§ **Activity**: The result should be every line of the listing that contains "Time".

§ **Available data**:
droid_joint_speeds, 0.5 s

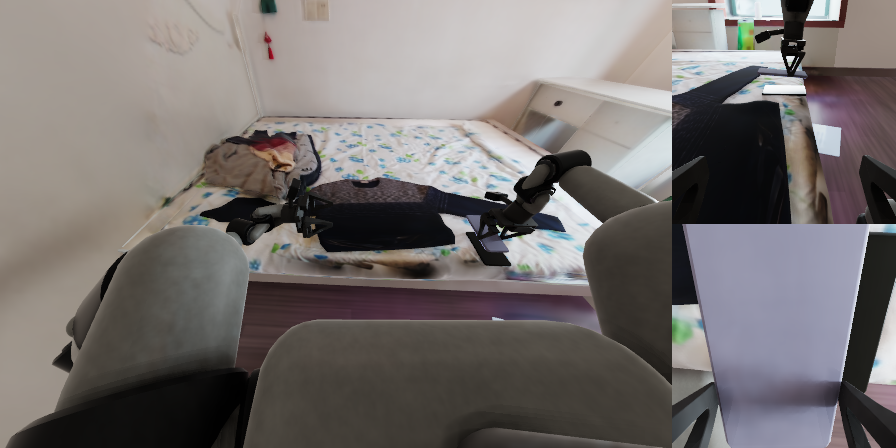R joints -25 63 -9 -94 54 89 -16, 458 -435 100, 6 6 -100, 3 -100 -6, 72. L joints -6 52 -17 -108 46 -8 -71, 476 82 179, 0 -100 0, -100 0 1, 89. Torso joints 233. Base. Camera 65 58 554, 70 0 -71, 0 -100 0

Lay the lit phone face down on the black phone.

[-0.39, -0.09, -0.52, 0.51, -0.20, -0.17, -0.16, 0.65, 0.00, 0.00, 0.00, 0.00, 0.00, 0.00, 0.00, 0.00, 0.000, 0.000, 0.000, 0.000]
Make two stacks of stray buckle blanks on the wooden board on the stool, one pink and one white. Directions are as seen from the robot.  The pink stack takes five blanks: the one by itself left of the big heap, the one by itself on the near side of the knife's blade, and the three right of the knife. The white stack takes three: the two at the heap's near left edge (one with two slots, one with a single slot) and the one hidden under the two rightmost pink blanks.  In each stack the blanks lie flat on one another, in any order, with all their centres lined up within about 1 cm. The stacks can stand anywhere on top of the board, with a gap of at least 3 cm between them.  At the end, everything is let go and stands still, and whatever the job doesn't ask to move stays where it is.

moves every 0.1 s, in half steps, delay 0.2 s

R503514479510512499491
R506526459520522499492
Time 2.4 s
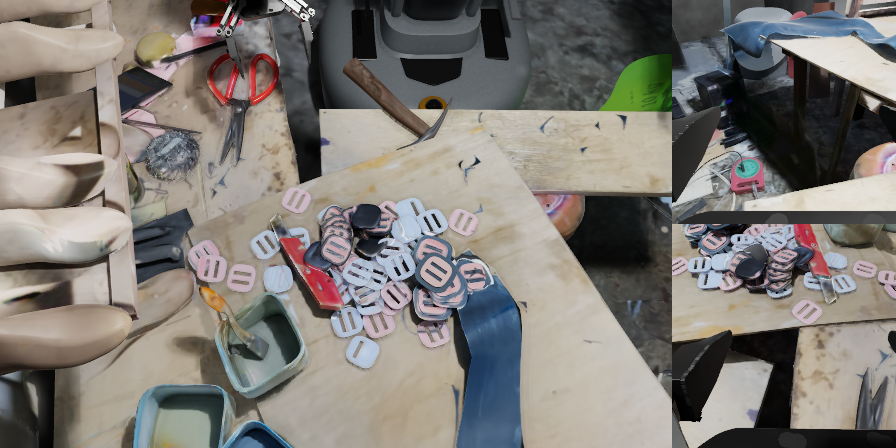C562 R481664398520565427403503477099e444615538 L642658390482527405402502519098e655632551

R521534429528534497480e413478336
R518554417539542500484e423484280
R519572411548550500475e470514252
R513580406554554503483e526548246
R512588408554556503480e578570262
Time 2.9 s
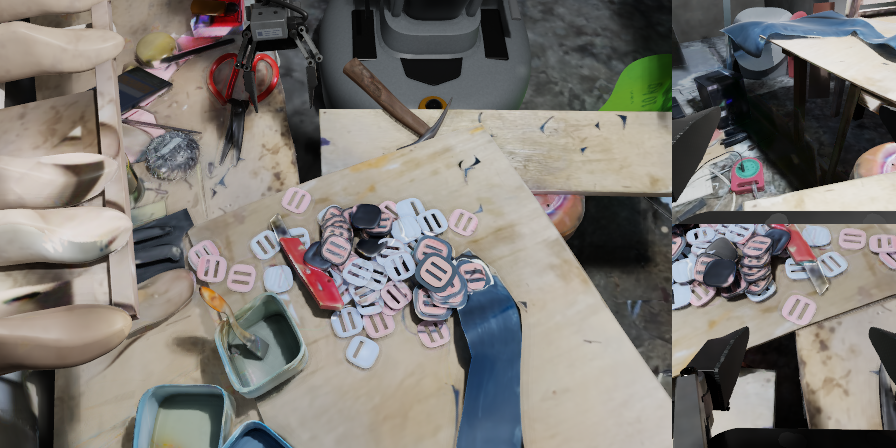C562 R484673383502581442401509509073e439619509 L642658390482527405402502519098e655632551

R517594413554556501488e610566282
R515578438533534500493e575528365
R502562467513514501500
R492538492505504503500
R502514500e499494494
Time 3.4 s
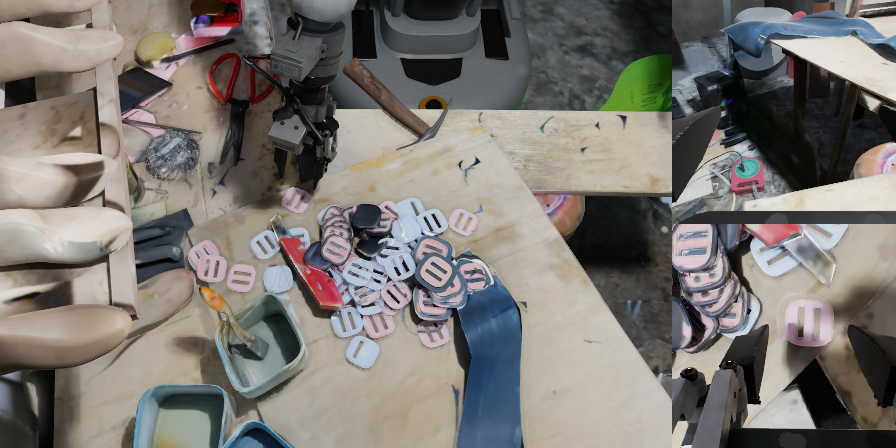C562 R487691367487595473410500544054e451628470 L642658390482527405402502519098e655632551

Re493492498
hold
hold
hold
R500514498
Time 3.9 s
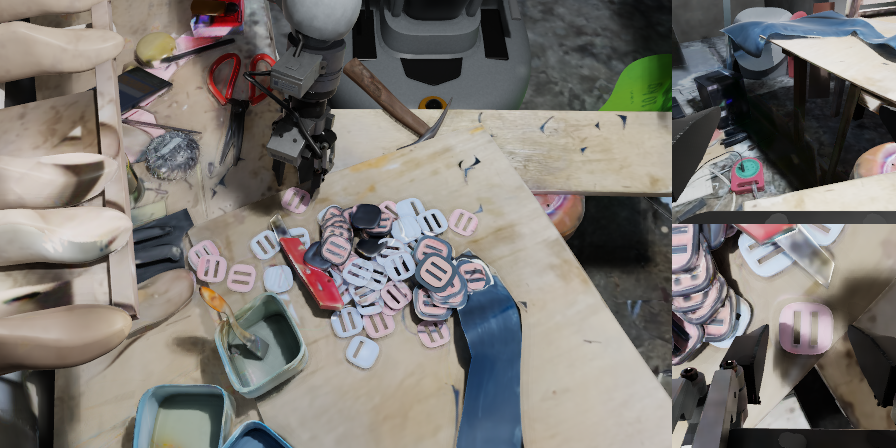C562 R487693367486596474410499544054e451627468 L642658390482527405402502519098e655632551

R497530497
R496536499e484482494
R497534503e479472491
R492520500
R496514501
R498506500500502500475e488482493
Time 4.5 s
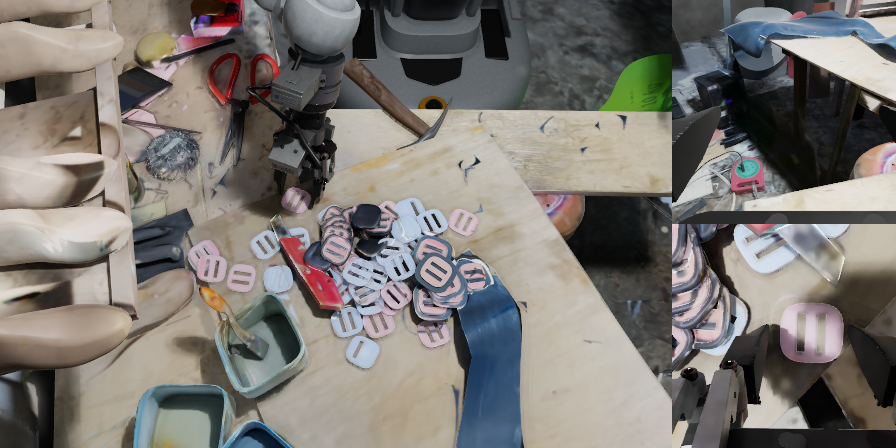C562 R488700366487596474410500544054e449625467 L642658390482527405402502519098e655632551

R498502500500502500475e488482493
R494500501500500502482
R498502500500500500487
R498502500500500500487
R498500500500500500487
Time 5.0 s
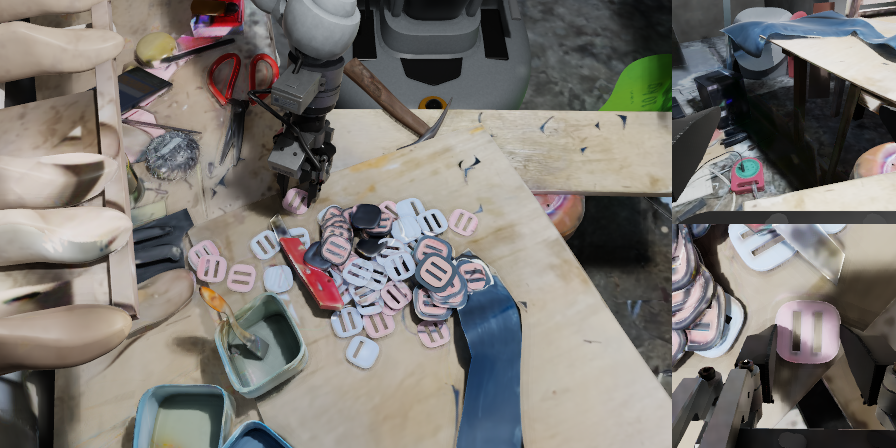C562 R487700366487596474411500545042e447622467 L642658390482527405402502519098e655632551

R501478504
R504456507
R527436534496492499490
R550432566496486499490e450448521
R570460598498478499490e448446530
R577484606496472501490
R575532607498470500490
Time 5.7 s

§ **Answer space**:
Time 2.4 s
Time 2.9 s
Time 3.4 s
Time 3.9 s
Time 4.5 s
Time 5.0 s
Time 5.7 s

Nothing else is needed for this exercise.